Lithium-related alloys (alloys formed from lithium and metals of the fourth main group, etc.) are also used for lithium supplementation: they have a low voltage to lithium, a high capacity, and may be slightly more chemically stable than lithium. For example, lithium-silicon alloys coated with artificial SEI can be stable to dry air (that is, unstable to humid air). Lithium-related alloys can be added as powders or as foils for contact lithium supplementation.
In lithium battery industry, electrode materials, electrolytes and electrode-electrolyte interfaces conduct carriers, and electrodes, current collectors, and external circuits conduct electrons. Efficient transport of lithium ions requires high corresponding bulk phase, interfacial ionic conductance, and sufficient contact between electrolyte and electrode.
The effective transport of electrons requires high corresponding bulk phase and interfacial electronic conductance, so the application of conductive agents in electrode materials to improve interfacial electron transport properties has become an important measure to optimize lithium battery industry performance. Compared with conventional carbon black, carbon nanotubes can significantly improve the electronic conductivity of lithium battery industry materials.

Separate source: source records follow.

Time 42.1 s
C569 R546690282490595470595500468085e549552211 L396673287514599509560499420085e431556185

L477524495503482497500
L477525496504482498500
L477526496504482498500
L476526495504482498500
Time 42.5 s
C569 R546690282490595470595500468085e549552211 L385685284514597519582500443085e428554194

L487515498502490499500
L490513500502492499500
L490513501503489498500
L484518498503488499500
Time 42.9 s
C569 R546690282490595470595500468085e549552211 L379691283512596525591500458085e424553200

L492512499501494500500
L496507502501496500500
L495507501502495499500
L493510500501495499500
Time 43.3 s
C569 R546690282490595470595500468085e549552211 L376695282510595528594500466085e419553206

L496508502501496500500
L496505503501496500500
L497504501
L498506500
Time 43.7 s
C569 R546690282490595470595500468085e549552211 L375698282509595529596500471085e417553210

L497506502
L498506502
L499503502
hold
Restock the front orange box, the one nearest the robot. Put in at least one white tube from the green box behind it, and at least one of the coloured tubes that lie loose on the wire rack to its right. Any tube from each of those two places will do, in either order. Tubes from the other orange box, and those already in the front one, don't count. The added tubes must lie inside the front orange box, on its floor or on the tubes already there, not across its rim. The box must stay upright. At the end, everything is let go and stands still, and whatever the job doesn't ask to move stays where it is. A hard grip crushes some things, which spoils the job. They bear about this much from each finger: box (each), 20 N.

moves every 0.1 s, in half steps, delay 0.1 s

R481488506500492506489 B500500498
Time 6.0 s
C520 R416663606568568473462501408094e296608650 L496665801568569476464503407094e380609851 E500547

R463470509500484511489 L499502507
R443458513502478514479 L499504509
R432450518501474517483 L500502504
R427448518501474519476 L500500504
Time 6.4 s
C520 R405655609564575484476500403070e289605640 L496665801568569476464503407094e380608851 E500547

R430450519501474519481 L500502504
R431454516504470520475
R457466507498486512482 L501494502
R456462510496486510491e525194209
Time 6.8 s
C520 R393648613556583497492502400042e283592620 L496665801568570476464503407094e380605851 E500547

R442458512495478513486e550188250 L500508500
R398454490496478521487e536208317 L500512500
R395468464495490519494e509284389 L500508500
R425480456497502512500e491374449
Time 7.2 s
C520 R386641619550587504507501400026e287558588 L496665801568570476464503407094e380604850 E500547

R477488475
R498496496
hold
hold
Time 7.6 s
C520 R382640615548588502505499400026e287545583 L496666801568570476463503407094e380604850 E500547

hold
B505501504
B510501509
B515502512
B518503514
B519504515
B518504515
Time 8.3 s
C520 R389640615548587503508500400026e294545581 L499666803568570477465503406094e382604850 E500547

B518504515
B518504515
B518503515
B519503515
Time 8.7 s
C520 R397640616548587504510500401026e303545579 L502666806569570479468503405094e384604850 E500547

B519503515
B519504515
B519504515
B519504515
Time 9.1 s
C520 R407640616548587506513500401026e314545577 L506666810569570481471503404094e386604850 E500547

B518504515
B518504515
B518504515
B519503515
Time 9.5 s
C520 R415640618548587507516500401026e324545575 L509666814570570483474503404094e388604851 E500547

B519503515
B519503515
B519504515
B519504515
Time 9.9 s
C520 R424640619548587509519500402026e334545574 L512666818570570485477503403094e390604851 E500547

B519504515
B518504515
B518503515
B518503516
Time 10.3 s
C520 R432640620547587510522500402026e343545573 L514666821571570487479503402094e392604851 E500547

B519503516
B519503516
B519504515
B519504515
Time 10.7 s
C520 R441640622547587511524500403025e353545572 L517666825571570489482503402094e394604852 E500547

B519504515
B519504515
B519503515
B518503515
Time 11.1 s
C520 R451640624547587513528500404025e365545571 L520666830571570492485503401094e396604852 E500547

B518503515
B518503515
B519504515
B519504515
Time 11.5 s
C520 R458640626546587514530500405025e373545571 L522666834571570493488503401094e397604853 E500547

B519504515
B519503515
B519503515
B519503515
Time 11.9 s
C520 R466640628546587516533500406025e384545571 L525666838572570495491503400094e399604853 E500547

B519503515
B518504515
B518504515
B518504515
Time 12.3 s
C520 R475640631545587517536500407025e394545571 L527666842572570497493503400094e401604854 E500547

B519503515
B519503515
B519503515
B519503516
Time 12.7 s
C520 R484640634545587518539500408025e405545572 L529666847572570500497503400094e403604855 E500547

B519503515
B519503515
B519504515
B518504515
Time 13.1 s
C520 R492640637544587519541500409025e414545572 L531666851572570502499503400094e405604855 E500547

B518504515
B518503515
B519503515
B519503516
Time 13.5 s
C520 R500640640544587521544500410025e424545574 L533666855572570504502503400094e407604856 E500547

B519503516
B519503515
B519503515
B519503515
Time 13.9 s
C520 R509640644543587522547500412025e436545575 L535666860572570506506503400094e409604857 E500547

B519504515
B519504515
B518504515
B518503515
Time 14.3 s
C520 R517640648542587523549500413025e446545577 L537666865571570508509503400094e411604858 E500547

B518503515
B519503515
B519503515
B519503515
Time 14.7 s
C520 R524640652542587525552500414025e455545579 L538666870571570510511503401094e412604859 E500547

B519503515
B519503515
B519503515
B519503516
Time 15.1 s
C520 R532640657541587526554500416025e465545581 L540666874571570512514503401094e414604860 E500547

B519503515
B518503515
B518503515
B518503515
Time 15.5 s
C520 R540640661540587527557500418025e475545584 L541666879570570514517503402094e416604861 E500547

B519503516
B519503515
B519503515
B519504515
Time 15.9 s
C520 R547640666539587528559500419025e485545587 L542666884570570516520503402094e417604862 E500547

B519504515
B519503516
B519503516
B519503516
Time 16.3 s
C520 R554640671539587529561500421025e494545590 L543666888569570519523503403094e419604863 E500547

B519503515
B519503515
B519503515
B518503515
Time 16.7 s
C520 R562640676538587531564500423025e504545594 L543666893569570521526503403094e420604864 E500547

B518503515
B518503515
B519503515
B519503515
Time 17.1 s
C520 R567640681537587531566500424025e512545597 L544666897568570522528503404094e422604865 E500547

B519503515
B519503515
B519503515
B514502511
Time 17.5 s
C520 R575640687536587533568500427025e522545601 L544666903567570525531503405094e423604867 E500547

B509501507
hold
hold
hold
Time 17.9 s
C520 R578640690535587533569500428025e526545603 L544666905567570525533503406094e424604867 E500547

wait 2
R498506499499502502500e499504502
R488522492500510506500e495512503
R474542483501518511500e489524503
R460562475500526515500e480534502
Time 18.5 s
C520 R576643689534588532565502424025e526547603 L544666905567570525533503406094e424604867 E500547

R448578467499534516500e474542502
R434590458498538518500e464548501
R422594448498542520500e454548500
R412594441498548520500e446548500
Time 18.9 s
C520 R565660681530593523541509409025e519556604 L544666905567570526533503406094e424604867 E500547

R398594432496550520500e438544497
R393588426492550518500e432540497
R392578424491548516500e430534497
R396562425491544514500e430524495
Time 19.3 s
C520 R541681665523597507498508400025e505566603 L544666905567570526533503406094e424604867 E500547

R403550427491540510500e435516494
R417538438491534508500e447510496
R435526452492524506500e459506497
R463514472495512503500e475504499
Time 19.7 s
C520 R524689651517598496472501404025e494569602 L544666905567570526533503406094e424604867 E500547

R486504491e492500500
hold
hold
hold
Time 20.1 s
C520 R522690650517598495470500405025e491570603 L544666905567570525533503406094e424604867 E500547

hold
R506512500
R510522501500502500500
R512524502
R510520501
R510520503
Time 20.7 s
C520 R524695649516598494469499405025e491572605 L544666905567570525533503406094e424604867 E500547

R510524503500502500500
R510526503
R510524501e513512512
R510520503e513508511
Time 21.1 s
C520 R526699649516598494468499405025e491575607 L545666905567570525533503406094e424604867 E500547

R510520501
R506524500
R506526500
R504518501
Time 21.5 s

Of course, a certain degree of compounding of the two, especially the compounding of carbon tubes and high-end carbon black, is of positive significance. When carbon tubes with higher aspect ratios dominate, the electronic conductance of the lithium battery industry material is higher.
But this does not mean an infinite increase in the amount and proportion of high aspect ratio carbon tubes. The overall performance and cost of the lithium battery need to be considered. In the foreseeable future, carbon tubes are still the representative of high-end conductive agents, and depending on their cost control, they will gradually penetrate to the middle and low end.